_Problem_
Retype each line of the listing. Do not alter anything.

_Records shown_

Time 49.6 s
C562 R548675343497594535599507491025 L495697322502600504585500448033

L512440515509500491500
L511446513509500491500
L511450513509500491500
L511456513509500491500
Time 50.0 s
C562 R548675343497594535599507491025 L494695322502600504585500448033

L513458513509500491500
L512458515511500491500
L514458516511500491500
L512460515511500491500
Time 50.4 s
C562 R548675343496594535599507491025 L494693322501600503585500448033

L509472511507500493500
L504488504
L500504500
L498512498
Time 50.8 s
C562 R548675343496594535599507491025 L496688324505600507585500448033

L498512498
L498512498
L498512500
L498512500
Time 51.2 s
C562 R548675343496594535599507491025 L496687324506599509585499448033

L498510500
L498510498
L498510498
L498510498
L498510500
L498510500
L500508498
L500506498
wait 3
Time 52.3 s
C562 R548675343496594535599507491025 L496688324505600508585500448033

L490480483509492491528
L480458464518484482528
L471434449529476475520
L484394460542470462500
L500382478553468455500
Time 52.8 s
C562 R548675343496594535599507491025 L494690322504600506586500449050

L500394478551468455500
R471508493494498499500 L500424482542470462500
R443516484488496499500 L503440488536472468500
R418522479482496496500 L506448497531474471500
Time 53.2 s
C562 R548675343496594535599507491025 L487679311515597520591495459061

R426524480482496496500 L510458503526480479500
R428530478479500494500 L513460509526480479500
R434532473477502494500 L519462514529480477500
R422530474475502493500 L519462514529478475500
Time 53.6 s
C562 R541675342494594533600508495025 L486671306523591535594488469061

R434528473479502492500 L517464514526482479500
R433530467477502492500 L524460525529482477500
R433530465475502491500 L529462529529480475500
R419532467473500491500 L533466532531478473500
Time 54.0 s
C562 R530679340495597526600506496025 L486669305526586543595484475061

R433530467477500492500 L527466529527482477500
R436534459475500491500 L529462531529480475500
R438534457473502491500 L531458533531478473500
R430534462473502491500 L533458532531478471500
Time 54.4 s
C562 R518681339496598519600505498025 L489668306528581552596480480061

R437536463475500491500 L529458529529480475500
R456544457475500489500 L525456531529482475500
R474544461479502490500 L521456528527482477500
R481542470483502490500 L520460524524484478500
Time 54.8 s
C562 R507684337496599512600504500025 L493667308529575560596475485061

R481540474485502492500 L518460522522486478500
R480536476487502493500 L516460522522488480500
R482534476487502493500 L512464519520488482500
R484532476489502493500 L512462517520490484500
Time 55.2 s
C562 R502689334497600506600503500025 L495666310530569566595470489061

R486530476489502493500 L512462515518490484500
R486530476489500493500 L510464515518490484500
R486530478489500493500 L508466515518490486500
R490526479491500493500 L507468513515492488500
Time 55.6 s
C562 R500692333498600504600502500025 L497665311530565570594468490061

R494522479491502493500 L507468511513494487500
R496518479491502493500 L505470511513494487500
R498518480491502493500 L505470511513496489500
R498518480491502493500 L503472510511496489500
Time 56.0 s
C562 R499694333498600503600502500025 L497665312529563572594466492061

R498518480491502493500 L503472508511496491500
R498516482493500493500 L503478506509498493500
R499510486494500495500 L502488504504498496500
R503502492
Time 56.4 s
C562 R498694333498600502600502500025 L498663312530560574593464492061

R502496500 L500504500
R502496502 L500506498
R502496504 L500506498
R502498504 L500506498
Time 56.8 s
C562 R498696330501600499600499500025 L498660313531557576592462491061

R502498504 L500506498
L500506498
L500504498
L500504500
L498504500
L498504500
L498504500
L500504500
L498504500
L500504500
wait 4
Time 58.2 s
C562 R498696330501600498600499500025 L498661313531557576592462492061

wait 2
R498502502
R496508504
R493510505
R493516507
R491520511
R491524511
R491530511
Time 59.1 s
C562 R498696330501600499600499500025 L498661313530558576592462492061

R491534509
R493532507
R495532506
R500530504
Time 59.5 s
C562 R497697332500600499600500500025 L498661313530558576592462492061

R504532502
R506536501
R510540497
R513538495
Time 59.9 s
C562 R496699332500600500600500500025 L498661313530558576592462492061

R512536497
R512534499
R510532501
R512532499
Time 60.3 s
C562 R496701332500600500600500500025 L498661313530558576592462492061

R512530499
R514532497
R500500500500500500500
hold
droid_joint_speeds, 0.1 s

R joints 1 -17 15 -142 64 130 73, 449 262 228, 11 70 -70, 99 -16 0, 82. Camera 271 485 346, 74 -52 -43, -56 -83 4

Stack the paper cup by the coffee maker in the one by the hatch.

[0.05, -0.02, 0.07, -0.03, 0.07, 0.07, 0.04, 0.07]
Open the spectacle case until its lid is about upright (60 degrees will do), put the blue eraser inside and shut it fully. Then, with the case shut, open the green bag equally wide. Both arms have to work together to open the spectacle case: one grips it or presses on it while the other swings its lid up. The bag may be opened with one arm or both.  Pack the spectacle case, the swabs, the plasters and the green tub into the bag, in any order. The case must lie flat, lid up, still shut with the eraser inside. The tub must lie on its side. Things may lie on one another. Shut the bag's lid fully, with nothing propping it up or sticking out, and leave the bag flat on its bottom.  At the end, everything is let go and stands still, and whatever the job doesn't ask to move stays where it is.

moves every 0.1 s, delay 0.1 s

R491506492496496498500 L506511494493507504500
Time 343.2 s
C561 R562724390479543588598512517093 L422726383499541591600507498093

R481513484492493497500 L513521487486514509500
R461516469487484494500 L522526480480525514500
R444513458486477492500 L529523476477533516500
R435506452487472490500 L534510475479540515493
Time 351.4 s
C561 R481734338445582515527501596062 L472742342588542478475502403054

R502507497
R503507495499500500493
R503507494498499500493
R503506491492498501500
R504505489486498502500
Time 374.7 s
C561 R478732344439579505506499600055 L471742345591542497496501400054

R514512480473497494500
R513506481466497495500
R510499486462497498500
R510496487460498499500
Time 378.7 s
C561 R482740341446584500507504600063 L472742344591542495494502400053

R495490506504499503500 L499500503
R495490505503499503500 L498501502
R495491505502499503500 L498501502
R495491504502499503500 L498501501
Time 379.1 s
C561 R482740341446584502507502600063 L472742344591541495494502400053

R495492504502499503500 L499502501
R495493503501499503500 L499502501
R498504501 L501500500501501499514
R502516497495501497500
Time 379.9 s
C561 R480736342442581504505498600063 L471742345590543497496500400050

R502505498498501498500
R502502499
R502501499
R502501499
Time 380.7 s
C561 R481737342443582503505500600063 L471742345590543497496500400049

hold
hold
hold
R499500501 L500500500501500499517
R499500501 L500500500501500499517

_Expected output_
Time 49.6 s
C562 R548675343497594535599507491025 L495697322502600504585500448033

L512440515509500491500
L511446513509500491500
L511450513509500491500
L511456513509500491500
Time 50.0 s
C562 R548675343497594535599507491025 L494695322502600504585500448033

L513458513509500491500
L512458515511500491500
L514458516511500491500
L512460515511500491500
Time 50.4 s
C562 R548675343496594535599507491025 L494693322501600503585500448033

L509472511507500493500
L504488504
L500504500
L498512498
Time 50.8 s
C562 R548675343496594535599507491025 L496688324505600507585500448033

L498512498
L498512498
L498512500
L498512500
Time 51.2 s
C562 R548675343496594535599507491025 L496687324506599509585499448033

L498510500
L498510498
L498510498
L498510498
L498510500
L498510500
L500508498
L500506498
wait 3
Time 52.3 s
C562 R548675343496594535599507491025 L496688324505600508585500448033

L490480483509492491528
L480458464518484482528
L471434449529476475520
L484394460542470462500
L500382478553468455500
Time 52.8 s
C562 R548675343496594535599507491025 L494690322504600506586500449050

L500394478551468455500
R471508493494498499500 L500424482542470462500
R443516484488496499500 L503440488536472468500
R418522479482496496500 L506448497531474471500
Time 53.2 s
C562 R548675343496594535599507491025 L487679311515597520591495459061

R426524480482496496500 L510458503526480479500
R428530478479500494500 L513460509526480479500
R434532473477502494500 L519462514529480477500
R422530474475502493500 L519462514529478475500
Time 53.6 s
C562 R541675342494594533600508495025 L486671306523591535594488469061

R434528473479502492500 L517464514526482479500
R433530467477502492500 L524460525529482477500
R433530465475502491500 L529462529529480475500
R419532467473500491500 L533466532531478473500
Time 54.0 s
C562 R530679340495597526600506496025 L486669305526586543595484475061

R433530467477500492500 L527466529527482477500
R436534459475500491500 L529462531529480475500
R438534457473502491500 L531458533531478473500
R430534462473502491500 L533458532531478471500
Time 54.4 s
C562 R518681339496598519600505498025 L489668306528581552596480480061

R437536463475500491500 L529458529529480475500
R456544457475500489500 L525456531529482475500
R474544461479502490500 L521456528527482477500
R481542470483502490500 L520460524524484478500
Time 54.8 s
C562 R507684337496599512600504500025 L493667308529575560596475485061

R481540474485502492500 L518460522522486478500
R480536476487502493500 L516460522522488480500
R482534476487502493500 L512464519520488482500
R484532476489502493500 L512462517520490484500
Time 55.2 s
C562 R502689334497600506600503500025 L495666310530569566595470489061

R486530476489502493500 L512462515518490484500
R486530476489500493500 L510464515518490484500
R486530478489500493500 L508466515518490486500
R490526479491500493500 L507468513515492488500
Time 55.6 s
C562 R500692333498600504600502500025 L497665311530565570594468490061

R494522479491502493500 L507468511513494487500
R496518479491502493500 L505470511513494487500
R498518480491502493500 L505470511513496489500
R498518480491502493500 L503472510511496489500
Time 56.0 s
C562 R499694333498600503600502500025 L497665312529563572594466492061

R498518480491502493500 L503472508511496491500
R498516482493500493500 L503478506509498493500
R499510486494500495500 L502488504504498496500
R503502492
Time 56.4 s
C562 R498694333498600502600502500025 L498663312530560574593464492061

R502496500 L500504500
R502496502 L500506498
R502496504 L500506498
R502498504 L500506498
Time 56.8 s
C562 R498696330501600499600499500025 L498660313531557576592462491061

R502498504 L500506498
L500506498
L500504498
L500504500
L498504500
L498504500
L498504500
L500504500
L498504500
L500504500
wait 4
Time 58.2 s
C562 R498696330501600498600499500025 L498661313531557576592462492061

wait 2
R498502502
R496508504
R493510505
R493516507
R491520511
R491524511
R491530511
Time 59.1 s
C562 R498696330501600499600499500025 L498661313530558576592462492061

R491534509
R493532507
R495532506
R500530504
Time 59.5 s
C562 R497697332500600499600500500025 L498661313530558576592462492061

R504532502
R506536501
R510540497
R513538495
Time 59.9 s
C562 R496699332500600500600500500025 L498661313530558576592462492061

R512536497
R512534499
R510532501
R512532499
Time 60.3 s
C562 R496701332500600500600500500025 L498661313530558576592462492061

R512530499
R514532497
R500500500500500500500
hold
droid_joint_speeds, 0.1 s

R joints 1 -17 15 -142 64 130 73, 449 262 228, 11 70 -70, 99 -16 0, 82. Camera 271 485 346, 74 -52 -43, -56 -83 4

Stack the paper cup by the coffee maker in the one by the hatch.

[0.05, -0.02, 0.07, -0.03, 0.07, 0.07, 0.04, 0.07]
Open the spectacle case until its lid is about upright (60 degrees will do), put the blue eraser inside and shut it fully. Then, with the case shut, open the green bag equally wide. Both arms have to work together to open the spectacle case: one grips it or presses on it while the other swings its lid up. The bag may be opened with one arm or both.  Pack the spectacle case, the swabs, the plasters and the green tub into the bag, in any order. The case must lie flat, lid up, still shut with the eraser inside. The tub must lie on its side. Things may lie on one another. Shut the bag's lid fully, with nothing propping it up or sticking out, and leave the bag flat on its bottom.  At the end, everything is let go and stands still, and whatever the job doesn't ask to move stays where it is.

moves every 0.1 s, delay 0.1 s

R491506492496496498500 L506511494493507504500
Time 343.2 s
C561 R562724390479543588598512517093 L422726383499541591600507498093

R481513484492493497500 L513521487486514509500
R461516469487484494500 L522526480480525514500
R444513458486477492500 L529523476477533516500
R435506452487472490500 L534510475479540515493
Time 351.4 s
C561 R481734338445582515527501596062 L472742342588542478475502403054

R502507497
R503507495499500500493
R503507494498499500493
R503506491492498501500
R504505489486498502500
Time 374.7 s
C561 R478732344439579505506499600055 L471742345591542497496501400054

R514512480473497494500
R513506481466497495500
R510499486462497498500
R510496487460498499500
Time 378.7 s
C561 R482740341446584500507504600063 L472742344591542495494502400053

R495490506504499503500 L499500503
R495490505503499503500 L498501502
R495491505502499503500 L498501502
R495491504502499503500 L498501501
Time 379.1 s
C561 R482740341446584502507502600063 L472742344591541495494502400053

R495492504502499503500 L499502501
R495493503501499503500 L499502501
R498504501 L501500500501501499514
R502516497495501497500
Time 379.9 s
C561 R480736342442581504505498600063 L471742345590543497496500400050

R502505498498501498500
R502502499
R502501499
R502501499
Time 380.7 s
C561 R481737342443582503505500600063 L471742345590543497496500400049

hold
hold
hold
R499500501 L500500500501500499517
R499500501 L500500500501500499517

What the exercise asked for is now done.